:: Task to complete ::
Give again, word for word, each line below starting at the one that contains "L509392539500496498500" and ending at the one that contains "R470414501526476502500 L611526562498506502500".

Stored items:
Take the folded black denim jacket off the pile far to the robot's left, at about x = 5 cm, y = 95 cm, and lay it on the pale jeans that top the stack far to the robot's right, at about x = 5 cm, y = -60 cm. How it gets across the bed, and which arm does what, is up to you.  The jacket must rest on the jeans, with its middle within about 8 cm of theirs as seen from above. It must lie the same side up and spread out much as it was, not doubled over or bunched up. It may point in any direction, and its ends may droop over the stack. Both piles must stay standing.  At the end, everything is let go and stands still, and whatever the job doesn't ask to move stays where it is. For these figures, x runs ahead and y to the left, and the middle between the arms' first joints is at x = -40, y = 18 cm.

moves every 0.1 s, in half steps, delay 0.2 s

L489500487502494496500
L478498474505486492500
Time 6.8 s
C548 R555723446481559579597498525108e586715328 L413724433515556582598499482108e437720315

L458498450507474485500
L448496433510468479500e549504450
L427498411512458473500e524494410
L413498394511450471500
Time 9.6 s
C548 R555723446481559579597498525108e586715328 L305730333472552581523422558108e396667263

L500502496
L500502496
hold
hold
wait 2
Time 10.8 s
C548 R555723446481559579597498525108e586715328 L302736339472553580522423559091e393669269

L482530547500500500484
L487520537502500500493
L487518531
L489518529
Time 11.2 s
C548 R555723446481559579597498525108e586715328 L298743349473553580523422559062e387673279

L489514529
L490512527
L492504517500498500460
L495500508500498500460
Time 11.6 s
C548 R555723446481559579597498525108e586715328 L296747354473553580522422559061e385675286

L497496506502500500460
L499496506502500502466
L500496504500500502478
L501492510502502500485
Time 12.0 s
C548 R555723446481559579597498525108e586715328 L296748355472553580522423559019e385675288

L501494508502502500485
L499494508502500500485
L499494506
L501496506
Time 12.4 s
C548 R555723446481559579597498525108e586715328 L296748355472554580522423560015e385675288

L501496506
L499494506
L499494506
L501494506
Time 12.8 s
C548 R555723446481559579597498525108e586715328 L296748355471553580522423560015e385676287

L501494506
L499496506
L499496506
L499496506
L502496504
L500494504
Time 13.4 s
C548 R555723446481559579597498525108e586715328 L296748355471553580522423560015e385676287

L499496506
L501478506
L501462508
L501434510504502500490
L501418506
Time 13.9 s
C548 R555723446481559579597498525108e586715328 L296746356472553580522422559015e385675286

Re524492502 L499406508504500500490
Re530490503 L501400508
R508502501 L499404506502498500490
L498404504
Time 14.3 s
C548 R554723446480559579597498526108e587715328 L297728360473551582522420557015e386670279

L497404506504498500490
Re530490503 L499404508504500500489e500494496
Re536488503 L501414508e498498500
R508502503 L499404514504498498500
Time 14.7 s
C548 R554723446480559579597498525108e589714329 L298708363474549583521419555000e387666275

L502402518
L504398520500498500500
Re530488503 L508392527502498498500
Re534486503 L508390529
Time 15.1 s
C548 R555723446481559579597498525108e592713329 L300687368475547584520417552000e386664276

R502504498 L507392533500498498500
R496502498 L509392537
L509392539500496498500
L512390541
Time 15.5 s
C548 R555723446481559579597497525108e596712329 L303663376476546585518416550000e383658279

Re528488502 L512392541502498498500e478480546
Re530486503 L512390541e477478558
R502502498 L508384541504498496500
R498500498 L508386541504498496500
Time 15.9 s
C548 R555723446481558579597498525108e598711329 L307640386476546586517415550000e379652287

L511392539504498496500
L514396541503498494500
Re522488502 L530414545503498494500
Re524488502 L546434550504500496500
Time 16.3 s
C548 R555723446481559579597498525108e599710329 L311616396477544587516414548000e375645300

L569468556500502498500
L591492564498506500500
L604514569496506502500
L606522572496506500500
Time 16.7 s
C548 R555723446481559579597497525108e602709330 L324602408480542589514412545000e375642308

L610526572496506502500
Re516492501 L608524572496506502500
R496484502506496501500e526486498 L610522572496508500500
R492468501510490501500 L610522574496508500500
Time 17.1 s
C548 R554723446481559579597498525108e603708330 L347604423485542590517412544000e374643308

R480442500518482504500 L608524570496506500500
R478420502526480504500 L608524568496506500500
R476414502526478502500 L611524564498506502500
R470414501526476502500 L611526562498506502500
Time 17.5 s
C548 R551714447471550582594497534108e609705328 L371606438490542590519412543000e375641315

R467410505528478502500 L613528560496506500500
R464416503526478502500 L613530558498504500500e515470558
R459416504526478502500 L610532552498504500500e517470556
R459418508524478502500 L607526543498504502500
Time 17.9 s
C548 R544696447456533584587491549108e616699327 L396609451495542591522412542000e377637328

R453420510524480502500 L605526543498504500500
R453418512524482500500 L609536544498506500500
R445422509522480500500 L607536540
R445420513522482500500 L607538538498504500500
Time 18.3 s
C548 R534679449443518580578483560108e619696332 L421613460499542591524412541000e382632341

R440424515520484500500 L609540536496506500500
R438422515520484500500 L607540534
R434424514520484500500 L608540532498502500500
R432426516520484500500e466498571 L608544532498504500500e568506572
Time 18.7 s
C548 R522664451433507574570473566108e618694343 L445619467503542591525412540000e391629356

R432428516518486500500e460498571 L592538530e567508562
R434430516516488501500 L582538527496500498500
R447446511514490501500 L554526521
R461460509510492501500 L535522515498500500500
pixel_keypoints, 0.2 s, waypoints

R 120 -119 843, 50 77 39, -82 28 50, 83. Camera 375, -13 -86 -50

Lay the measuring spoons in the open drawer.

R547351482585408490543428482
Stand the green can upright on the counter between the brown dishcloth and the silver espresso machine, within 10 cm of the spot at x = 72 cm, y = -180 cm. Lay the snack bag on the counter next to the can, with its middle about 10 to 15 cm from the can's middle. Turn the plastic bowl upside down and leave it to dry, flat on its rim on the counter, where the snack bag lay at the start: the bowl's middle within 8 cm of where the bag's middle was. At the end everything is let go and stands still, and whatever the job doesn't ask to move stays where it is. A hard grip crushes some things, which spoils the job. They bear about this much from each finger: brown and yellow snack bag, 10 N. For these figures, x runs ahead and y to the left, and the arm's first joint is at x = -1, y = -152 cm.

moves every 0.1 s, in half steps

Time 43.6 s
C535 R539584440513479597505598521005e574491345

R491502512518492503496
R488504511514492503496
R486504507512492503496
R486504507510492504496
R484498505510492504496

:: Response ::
L509392539500496498500
L512390541
Time 15.5 s
C548 R555723446481559579597497525108e596712329 L303663376476546585518416550000e383658279

Re528488502 L512392541502498498500e478480546
Re530486503 L512390541e477478558
R502502498 L508384541504498496500
R498500498 L508386541504498496500
Time 15.9 s
C548 R555723446481558579597498525108e598711329 L307640386476546586517415550000e379652287

L511392539504498496500
L514396541503498494500
Re522488502 L530414545503498494500
Re524488502 L546434550504500496500
Time 16.3 s
C548 R555723446481559579597498525108e599710329 L311616396477544587516414548000e375645300

L569468556500502498500
L591492564498506500500
L604514569496506502500
L606522572496506500500
Time 16.7 s
C548 R555723446481559579597497525108e602709330 L324602408480542589514412545000e375642308

L610526572496506502500
Re516492501 L608524572496506502500
R496484502506496501500e526486498 L610522572496508500500
R492468501510490501500 L610522574496508500500
Time 17.1 s
C548 R554723446481559579597498525108e603708330 L347604423485542590517412544000e374643308

R480442500518482504500 L608524570496506500500
R478420502526480504500 L608524568496506500500
R476414502526478502500 L611524564498506502500
R470414501526476502500 L611526562498506502500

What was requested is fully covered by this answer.